A medida tem sido criticada por especialistas, por promover a dispersão de usuários, que se espalham por outros pontos da cidade. Além disso, a ação ocorre antes da inauguração de um complexo voltado para usuários de crack, com equipamentos de saúde. Segundo a PM, a assistência virá numa próxima etapa. Em comunicado ontem, o prefeito Gilberto Kassab disse que a medida não é “enxugar gelo” e que “já é um avanço elas [as pessoas doentes e dependentes] estarem numa região que tem polícia”.
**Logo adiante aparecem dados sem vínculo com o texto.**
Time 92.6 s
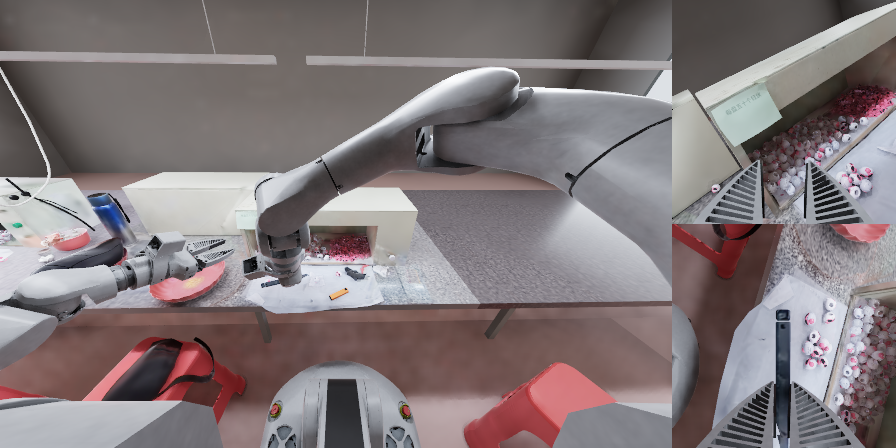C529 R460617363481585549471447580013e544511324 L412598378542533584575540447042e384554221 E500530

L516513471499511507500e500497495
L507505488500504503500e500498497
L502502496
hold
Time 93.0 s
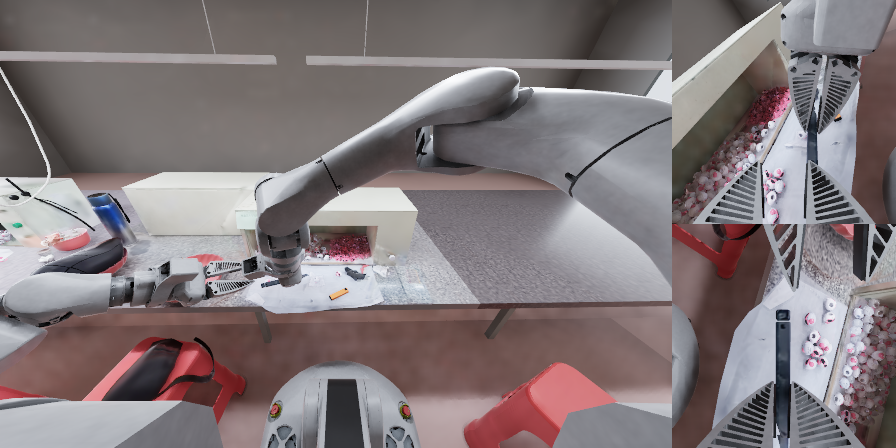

Para falar sobre o assunto, Brasilianas.org ouviu o psiquiatra, ex-presidente e atual consultor da Associação Brasileira de Estudos do Álcool e outras Drogas, Carlos Salgado. De Porto Alegre, Salgado explicou a experiência do CAPS-AD que coordena em Venâncio Aires, município do Rio Grande do Sul, e defendeu a reestruturação dos albergues. “Simplesmente fechar albergues, porque ele são ineficientes ou mal organizados, ou mesmo incompetentes, é uma atitude bastante ingênua”. Confira.
Brasilianas.org - Existe hoje no país alguma iniciativa que sirva de modelo no combate ao crack no território urbano?
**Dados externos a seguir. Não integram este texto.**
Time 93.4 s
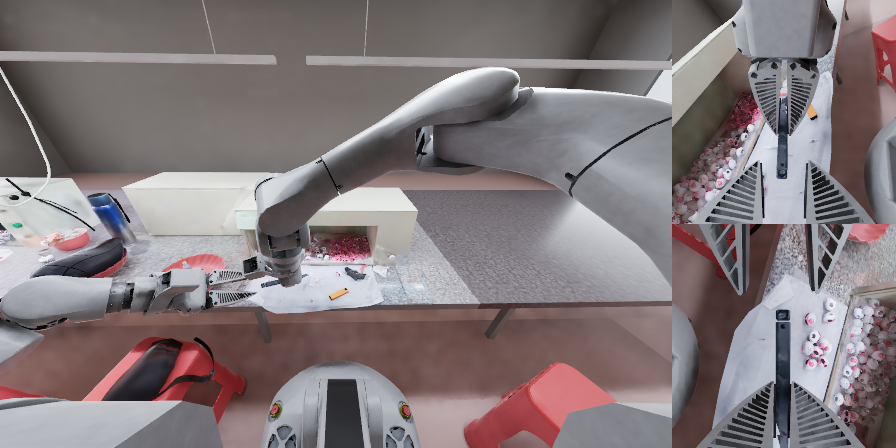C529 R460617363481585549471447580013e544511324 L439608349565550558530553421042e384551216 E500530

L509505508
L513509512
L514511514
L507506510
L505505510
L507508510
Carlos Salgado - Acho que infelizmente não. Existem vários esboços de iniciativas, inclusive entrando novamente na política federal, com a presidente Dilma repetindo o que havia dito o presidente Lula, com investimentos e aporte financeiro para uma série de ações, no caso mais recente no nível da assistência. Mas não há nenhum programa consistente focado no uso do crack, que tenha merecido alguma atenção maior. São várias tentativas, e, em geral, elas andam um pouco e são interrompidas, ou são inconsistentes, com algumas coisas que o governo federal tem feito; e aí o resultado acaba sendo bem pobre.
A lógica da iniciativa colocada em prática na cidade de São Paulo coloca, basicamente, que primeiro deve ser feita a descentralização do território tomado pelo crack. Depois, é feita a seleção daqueles que são traficantes e aqueles que são meros usuários. E estes, por fim, serão pressionados a buscar ajuda devido á abstinência. Há equívocos nessa abordagem por etapas?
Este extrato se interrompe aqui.